22 October 2015 – A new paper from the New Climate Economy recommends that Parties to the Montreal Protocol approve an amendment to phase down Hydrofluorocarbons (HFCs), a fast mitigation action that could avoid the equivalent of up to 200 billion tonnes of carbon dioxide by 2050, and up to 0.5°C of warming by the end of the century. By 2030, the HFC amendment could avoid 1.7 Gt CO2 equivalent of greenhouse gas emissions per year, more than the current annual emissions of Japan.
The paper, Phasing down the use of hydrofluorocarbons (HFCs), comes on the heels of a suite of new measures to reduce HFCs announced by US President Barack Obama on October 15, following earlier bilateral efforts to limit HFCs by the US and China. The paper suggests that countries not already working to phase down HFCs begin developing domestic HFC regulations while also improving energy efficiency.
According to the paper, phasing down HFCs, which are coolants found primarily in refrigerators and air conditioners, is economically attractive as well. Replacing them with greener alternatives has low upfront costs and can improve energy efficiency by as much as 50% or more. Coca-Cola, for example, has installed 1 million HFC-free coolers as of January, 2014, and reports a 40% improvement in energy efficiency since 2000. Automakers have found that any upfront costs of alternative refrigerants in motor vehicles are outweighed by annual savings on fuel costs.
“Today’s report indicates that an important part of winning the climate challenge is winning the battle against HFCs, which can provide one of the biggest, fastest pieces of climate mitigation in the near-term,” said Durwood Zaelke, President of the Institute for Governance & Sustainable Development and a paper co-author. “The 200 billion tonnes of avoided CO2 emissions this strategy can deliver is critical for reducing the most punishing climate impacts, including sea-level rise.”
HFCs are the fastest growing greenhouse gasses in much of the world, increasing at a rate of 10 to 15 percent per year. They are short-lived climate pollutants because they remain in the atmosphere for 15 years or less, but have a global warming potential often thousands of times more powerful than CO2. Other short-lived climate pollutants include methane gas, black carbon particles from dirty diesels, and tropospheric ozone, which is the main component of smog. Many expert groups, including the Climate and Clean Air Collation (CCAC) calculate that reducing short-lived climate pollutants must go hand in hand with cuts to CO2 and other long-lived greenhouse gases in order to stay below the 2°C warming limit.

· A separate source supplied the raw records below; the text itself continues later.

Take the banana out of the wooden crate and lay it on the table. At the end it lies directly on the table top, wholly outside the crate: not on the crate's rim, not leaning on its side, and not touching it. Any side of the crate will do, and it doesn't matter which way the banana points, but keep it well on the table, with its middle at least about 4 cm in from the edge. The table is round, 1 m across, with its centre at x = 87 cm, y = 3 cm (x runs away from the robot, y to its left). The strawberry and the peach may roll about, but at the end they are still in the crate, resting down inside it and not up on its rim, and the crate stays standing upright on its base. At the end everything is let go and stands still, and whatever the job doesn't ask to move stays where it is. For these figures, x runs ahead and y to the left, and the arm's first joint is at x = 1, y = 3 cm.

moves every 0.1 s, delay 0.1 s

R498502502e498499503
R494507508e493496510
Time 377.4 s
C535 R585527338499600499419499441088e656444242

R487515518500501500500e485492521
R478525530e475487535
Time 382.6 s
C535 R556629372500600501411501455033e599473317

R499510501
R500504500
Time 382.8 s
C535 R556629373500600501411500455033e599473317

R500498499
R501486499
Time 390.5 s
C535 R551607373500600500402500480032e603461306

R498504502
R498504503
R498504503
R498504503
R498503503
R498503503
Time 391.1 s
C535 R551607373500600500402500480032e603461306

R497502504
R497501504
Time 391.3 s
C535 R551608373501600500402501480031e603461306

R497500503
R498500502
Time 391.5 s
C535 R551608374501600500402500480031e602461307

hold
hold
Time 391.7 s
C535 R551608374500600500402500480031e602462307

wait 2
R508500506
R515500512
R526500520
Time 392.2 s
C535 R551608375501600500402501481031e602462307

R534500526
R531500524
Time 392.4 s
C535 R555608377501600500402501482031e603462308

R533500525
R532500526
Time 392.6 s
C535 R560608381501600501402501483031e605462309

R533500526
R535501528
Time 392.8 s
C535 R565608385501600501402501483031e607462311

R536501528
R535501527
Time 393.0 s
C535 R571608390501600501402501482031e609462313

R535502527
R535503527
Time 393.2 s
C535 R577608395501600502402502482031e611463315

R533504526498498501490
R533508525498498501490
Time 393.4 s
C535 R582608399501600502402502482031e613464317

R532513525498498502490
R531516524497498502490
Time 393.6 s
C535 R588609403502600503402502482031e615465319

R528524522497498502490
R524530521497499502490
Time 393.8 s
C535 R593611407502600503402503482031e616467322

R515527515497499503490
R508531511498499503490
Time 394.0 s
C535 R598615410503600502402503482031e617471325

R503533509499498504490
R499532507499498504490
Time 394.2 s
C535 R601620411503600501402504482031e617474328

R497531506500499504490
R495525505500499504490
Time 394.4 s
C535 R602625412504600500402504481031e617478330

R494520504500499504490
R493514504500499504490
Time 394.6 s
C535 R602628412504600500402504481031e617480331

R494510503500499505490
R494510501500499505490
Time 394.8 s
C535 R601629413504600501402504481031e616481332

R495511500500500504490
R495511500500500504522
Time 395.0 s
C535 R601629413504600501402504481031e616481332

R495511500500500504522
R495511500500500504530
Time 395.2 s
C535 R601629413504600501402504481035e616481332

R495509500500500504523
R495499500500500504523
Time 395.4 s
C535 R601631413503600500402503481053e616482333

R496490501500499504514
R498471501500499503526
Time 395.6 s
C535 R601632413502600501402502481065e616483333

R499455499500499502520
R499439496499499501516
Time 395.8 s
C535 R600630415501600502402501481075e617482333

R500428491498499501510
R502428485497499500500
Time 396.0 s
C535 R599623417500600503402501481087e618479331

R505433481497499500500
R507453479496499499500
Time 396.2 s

The paper identifies the Montreal Protocol as a cost-effective and established pathway for reducing HFCs, recognizing that the global treaty has already successfully phased out nearly 100 chemicals similar to HFCs, and has been accepted by 197 countries, making it the only UN treaty with universal ratification.
“Phasing down HFCs today is technically feasible, economically attractive, and environmentally responsible,” stated paper co-author Maxime Beaugrand. “We are increasingly optimistic that the world will agree at the Meeting of the Parties the first week of November to start a global phase-down of HFCs.”
“The global consensus on reducing HFCs is reaching a tipping point,” said Michael Jacobs, Senior Adviser to the New Climate Economy. “An amendment to include HFCs in the Montreal Protocol will yield dramatic environmental benefits and catalyze the international phase down of HFCs at a low cost.”
Support for the amendment is rapidly growing with 95 countries having submitted formal proposals to phase down HFCs through an amendment to the Montreal Protocol. Many other countries, including China and Brazil have agreed with President Obama to support the HFC amendment. The final Meeting of the Parties this year will be in the United Arab Emirates 1 to 5 November 2015.
Notes to Editors:
Phasing down the use of hydrofluorocarbons (HFCs) is a supporting paper for the Global Commission on the Economy and Climate’s 2015 report, Seizing the Global Opportunity: Partnerships for Better Growth and a Better Climate. The report can be found at http://2015.newclimateeconomy.report/wp-content/uploads/2015/10/Phasing-down-HFCs_final_web.pdf. IGSD’s Primer on HFCs is available here.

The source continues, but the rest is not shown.